But speed is 40 DEG C/min.
Obtained periodicity haloflex/superhigh molecular weight polyethylene fibers composite, is surveyed in means of differential scanning calorimetry
In fixed, the crystalline fusion peak temperature using 10 DEG C/minute of firing rate measure is 100 DEG C, and its tensile strength is 38MPa, stretching die
Measure as 620MPa.
Embodiment 2:
On the basis of above-described embodiment 1, in step(d)In when white solid C and Grubbs generation catalyst is added, simultaneously
Reaction promoter aluminum diethylphosphinate is added, addition is 0.06g.The periodicity haloflex prepared, repetitive structure
X is 4 in unit formula, and number-average molecular weight is 19984.Obtained periodicity haloflex/superhigh molecular weight polyethylene fibers
Composite, in means of differential scanning calorimetry measure, the crystalline fusion peak temperature determined using 10 DEG C/minute of firing rate as 102 DEG C,
Its tensile strength is 43MPa, and stretch modulus is 680MPa.Understood with the contrast of embodiment 1, reaction promoter diethyl phosphinic acids are not added
The molecular weight for the periodicity haloflex that aluminium is obtained is 9992, and the periodicity chlorination for having added aluminum diethylphosphinate to obtain gathers
The molecular weight 19984 of ethene, molecular weight adds 9992, and the mechanical property of the composite prepared is higher.
Embodiment 3:
X is the synthesis of 7 periodicity haloflex in constitutional repeating unit formula
(a)Alkene -1- the alcohol of 3 mol 8 is added in the reactor for filling 3 mol carbon tetrabromides and 1500ml dichloromethane, will be anti-
Answer device to be cooled to after 0 DEG C, be slowly added to stir 50 minutes at 3 mol triphenyl phosphorus, 0 DEG C, be then warmed to room temperature stirring 2 hours,
After reaction terminates, separation product simultaneously removes solvent, obtains product A;
(b)Will(a)The 600g products A of gained is added in the reactor equipped with 100 g magnesium chips and 2 L tetrahydrofurans, will be reacted
Device is cooled to after 0 DEG C, and the 1500mL tetrahydrofuran solutions containing 3 mol methyl formates are added in above-mentioned reactor, are warmed to room temperature
Flow back 24 hours afterwards, reaction terminates, add 1M 2L hydrochloric acid solutions, after extraction cleaning, remove solvent and be dried overnight, obtain white
Color solid B;
(c)By step(b)600g white solid B, be fitted into the reactor for filling 3L carbon tetrachloride solutions, add 2 mol tri-
Phenyl phosphorus, then be stirred at room temperature 6 hours, reaction removes solvent after terminating, remove phosphorous oxide, obtain white solid C;
(d)By white solid C and Grubbs generation catalyst, with mol ratio 7000:1 ratio is mixed, and is vacuumized at 40 DEG C poly-
Reaction 3 days is closed, Anaesthetie Ether terminating reaction is added, toluene stirring and dissolving is added afterwards, cold sour methanol solution is then added to
Middle sedimentation, filtration drying obtains unsaturated polymer D;
(e)Unsaturated polymer D is dissolved in ortho-xylene, added to Methyl benzenesulfonyl hydrazine(TSH)And tripropyl amine (TPA)(TPA),
Wherein TSH and TPA and unsaturated polymer D mol ratio is 3.5:1 and 3.5:1, backflow is cooled to room temperature after 9 hours, adds
Settled into cold sour methanol solution, filtration drying obtains periodicity haloflex.

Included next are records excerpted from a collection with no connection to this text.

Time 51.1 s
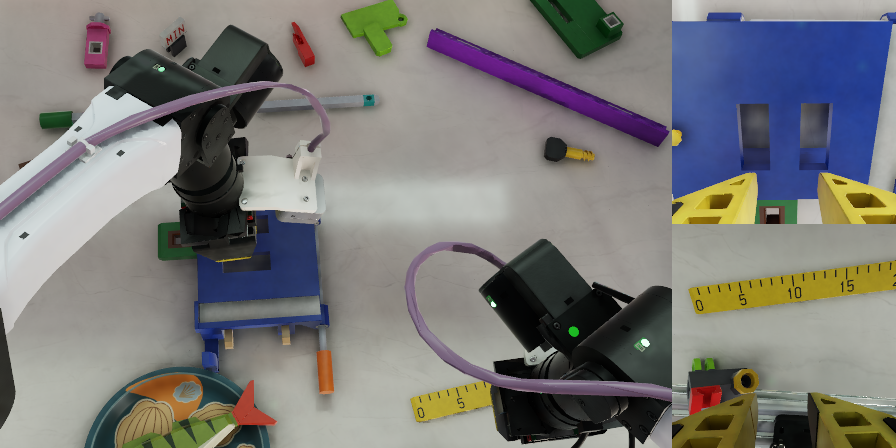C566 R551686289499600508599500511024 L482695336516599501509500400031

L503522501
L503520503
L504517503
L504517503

X is 7 in the periodicity haloflex prepared, constitutional repeating unit formula, and number-average molecular weight is 9240.
By 30 grams, a diameter of 20 μm of superhigh molecular weight polyethylene fibers and 1000 grams of constitutional repeating units prepared
X is added separately to knead in injection molding apparatus online for 7 periodicity haloflex in formula, and long fibre enters mixing and filled
Preceding cutting on line is put into 20mm chopped fiber, then injection molding obtains periodicity haloflex/ultra-high molecular weight polyethylene
Fibrous composite, wherein, the mould of injection machine is the ratio of the ratio 60 of flat, die length and height, width and height
Value 40, material is 130 DEG C, injection pressure 200MPa by the temperature of nozzle, and mold temperature is 40 DEG C, material in a mold cold
But speed is 20 DEG C/min.
Obtained periodicity haloflex/superhigh molecular weight polyethylene fibers composite, is surveyed in means of differential scanning calorimetry
In fixed, the crystalline fusion peak temperature using 10 DEG C/minute of firing rate measure is 114 DEG C.Its tensile strength is 65MPa, stretching die
Measure as 750MPa.
Embodiment 4:
On the basis of above-described embodiment 3, in step(d)In when white solid C and Grubbs generation catalyst is added, simultaneously
Reaction promoter aluminum diethylphosphinate is added, addition is 0.12g.The periodicity haloflex prepared, repetitive structure
X is 7 in unit formula, and number-average molecular weight is 17835.Obtained periodicity haloflex/superhigh molecular weight polyethylene fibers
Composite, in means of differential scanning calorimetry measure, the crystalline fusion peak temperature using 10 DEG C/minute of firing rate measure is 123 DEG C.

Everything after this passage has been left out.